One extra pointer dereference. JIT inlines push(), eliminating the indirection.

In steady state: zero perf cost.

In interpreted mode: 1 extra cycle per call.


Interface dispatch in Go

Go interfaces use a different mechanism than Java's vtables. An interface variable is (type_pointer, value_pointer) — a "fat pointer."

Cost

Calling a method on an interface in Go: 1. Load type_pointer. 2. Look up method in itable (interface table). 3. Indirect call.

~3-5 cycles, similar to Java's virtual call.

Devirtualization

Pre-Go-1.21: very limited. PGO (1.21+) enables it for hot sites.

Implication

Replacing direct struct calls with interface-based calls in Go has a real perf cost. Use sparingly in hot loops; prefer concrete types or generics for performance-critical code.


Method dispatch in Python

Every Python method call: 1. Look up obj.method in the MRO. 2. Build a bound method object. 3. Call.
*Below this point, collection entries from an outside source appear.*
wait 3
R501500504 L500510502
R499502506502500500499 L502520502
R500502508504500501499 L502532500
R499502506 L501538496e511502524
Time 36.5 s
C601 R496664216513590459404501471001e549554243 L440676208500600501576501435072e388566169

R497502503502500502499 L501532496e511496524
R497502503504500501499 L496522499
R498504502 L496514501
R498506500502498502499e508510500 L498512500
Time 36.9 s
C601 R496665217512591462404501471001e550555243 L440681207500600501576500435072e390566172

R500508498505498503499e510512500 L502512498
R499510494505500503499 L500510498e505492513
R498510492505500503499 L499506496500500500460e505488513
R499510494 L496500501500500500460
Cost: ~100-500 ns per call. CPython has no JIT.

PyPy

PyPy's tracing JIT inlines polymorphic methods aggressively when the call site is monomorphic. Refactorings in this category have small relative cost in PyPy.

Implication

CPython refactorings should consider: - Each Pull Up Method adds no cost. - Each Push Down Method adds no cost. - Avoiding deep MRO chains helps if you're seeing slow attribute access.


Layout and cache locality

Java

Object layout is JVM-specific. Generally: - Header (12-16 bytes). - Fields ordered by JVM heuristic (often largest first to align). - Padding for 8-byte alignment.

Pull Up Field changes which class owns the field, but layout is determined per-class. Subclass instances inherit parent fields; layout extends the parent's.

Go

Struct layout is declared (Go doesn't reorder). Embedded structs are inlined into the outer struct.
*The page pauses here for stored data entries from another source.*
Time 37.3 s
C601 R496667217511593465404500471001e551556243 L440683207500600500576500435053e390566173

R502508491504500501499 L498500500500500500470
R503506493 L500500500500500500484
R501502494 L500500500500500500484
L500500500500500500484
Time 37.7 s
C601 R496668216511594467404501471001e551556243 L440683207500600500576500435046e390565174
type Animal struct { name string }
type Dog struct {
    Animal       // embedded, inlined
    breed string
}

Dog is [Animal | breed] — contiguous. Excellent cache locality.
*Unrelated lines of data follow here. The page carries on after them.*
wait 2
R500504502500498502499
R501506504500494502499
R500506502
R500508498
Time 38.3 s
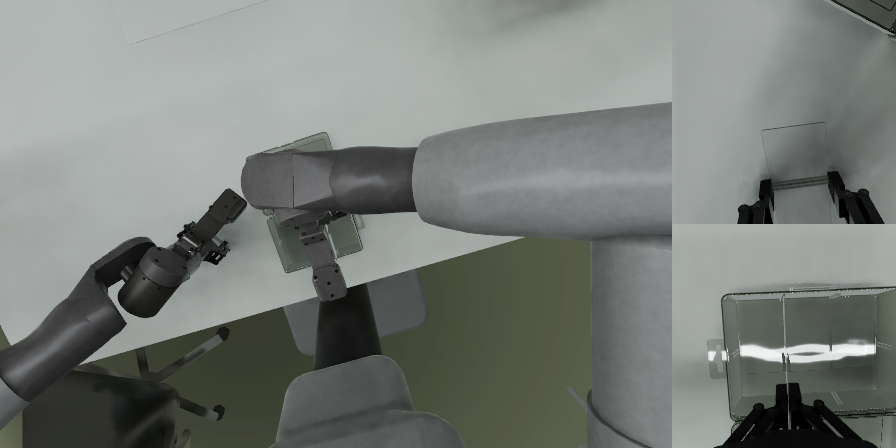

When Pull Up Field hurts cache locality

Pulling up a field used only by one subclass means all instances of all subclasses have the field. If subclasses are common but the field is rarely used, you've widened every instance.

Example:

abstract class Animal {
    String name;
    String breed;   // only Dogs have a breed; Cats also carry it
}

Cats waste 4-8 bytes per instance. For 10M Cats, ~80 MB.

Cure

Push the field down to Dog only. Or use Optional<String> (still a reference; same memory cost as String).


Review questions

  1. What's a vtable?
  2. What's an inline cache?
  3. When can JIT devirtualize a virtual call?
  4. What's the cost difference between monomorphic and megamorphic call sites?
  5. How do sealed types help devirtualization?
  6. What's the runtime cost of Replace Inheritance with Delegation?
  7. How does Go's interface dispatch differ from Java's vtable?
  8. What does PGO buy for interface-heavy Go code?
  9. Why does Pull Up Field sometimes hurt cache locality?
  10. How does PyPy reduce the cost of OO dispatch in Python?